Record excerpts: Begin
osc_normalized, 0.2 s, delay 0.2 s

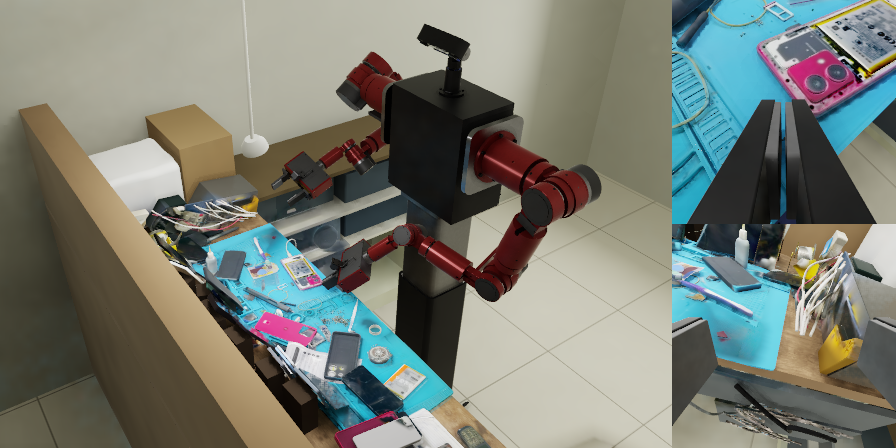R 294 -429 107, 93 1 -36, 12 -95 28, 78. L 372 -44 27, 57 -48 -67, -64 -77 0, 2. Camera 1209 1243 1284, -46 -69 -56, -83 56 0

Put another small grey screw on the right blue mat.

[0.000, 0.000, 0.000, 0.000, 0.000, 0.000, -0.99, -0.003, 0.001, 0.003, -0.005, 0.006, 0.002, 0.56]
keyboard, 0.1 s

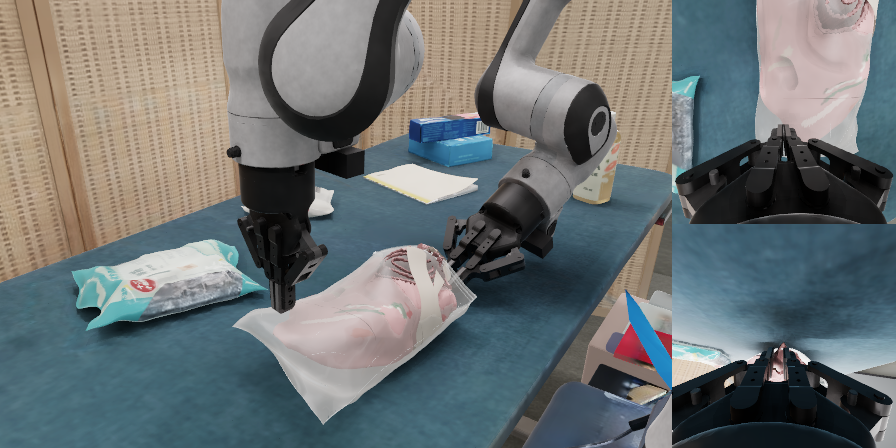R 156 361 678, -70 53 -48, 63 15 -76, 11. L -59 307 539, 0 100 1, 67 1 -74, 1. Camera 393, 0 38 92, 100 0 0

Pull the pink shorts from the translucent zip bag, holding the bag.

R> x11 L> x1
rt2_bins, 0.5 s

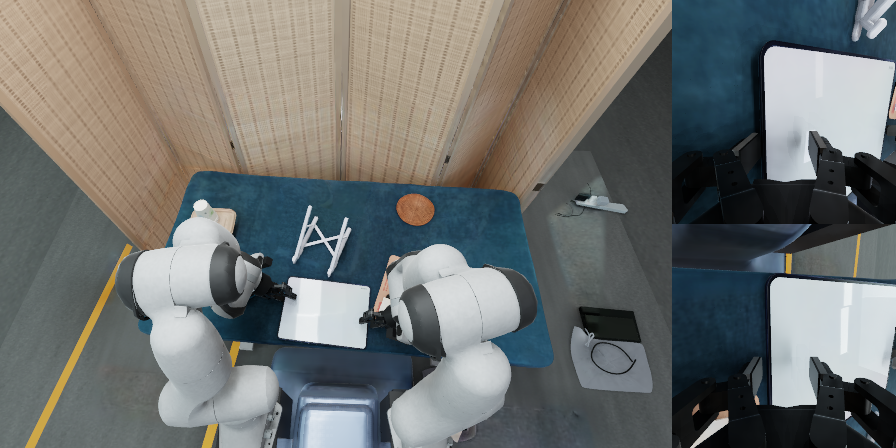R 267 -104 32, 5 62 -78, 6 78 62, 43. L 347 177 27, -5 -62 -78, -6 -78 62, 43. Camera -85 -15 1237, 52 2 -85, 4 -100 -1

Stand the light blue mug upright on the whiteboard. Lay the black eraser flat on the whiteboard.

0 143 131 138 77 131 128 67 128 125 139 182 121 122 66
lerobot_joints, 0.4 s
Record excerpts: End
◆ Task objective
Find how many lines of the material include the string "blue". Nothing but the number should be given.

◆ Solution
2